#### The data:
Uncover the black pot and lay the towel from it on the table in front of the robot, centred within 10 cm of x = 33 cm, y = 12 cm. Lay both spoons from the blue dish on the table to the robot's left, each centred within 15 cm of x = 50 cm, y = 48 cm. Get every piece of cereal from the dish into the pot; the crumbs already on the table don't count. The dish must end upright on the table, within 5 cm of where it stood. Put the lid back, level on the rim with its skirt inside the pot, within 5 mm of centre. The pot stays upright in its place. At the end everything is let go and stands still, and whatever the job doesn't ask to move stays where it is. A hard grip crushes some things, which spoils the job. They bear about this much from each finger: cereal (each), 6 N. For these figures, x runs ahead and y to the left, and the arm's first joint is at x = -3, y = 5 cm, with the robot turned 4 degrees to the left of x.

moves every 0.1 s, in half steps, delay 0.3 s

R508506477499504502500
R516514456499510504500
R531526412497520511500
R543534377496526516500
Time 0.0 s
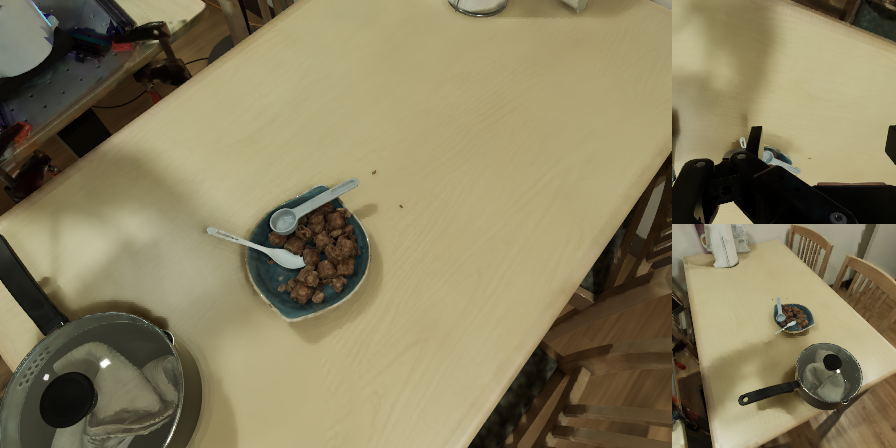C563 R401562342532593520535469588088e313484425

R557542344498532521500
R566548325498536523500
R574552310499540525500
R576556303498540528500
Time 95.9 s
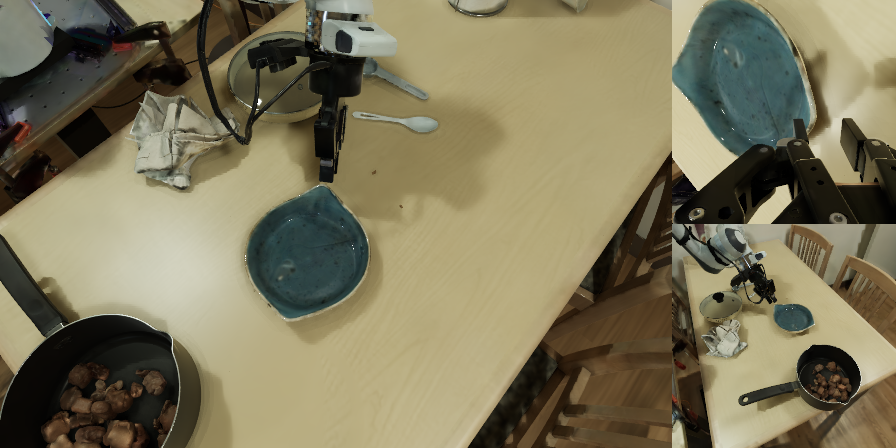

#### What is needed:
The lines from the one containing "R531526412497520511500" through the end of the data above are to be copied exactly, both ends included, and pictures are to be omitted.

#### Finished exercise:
R531526412497520511500
R543534377496526516500
Time 0.0 s
C563 R401562342532593520535469588088e313484425

R557542344498532521500
R566548325498536523500
R574552310499540525500
R576556303498540528500
Time 95.9 s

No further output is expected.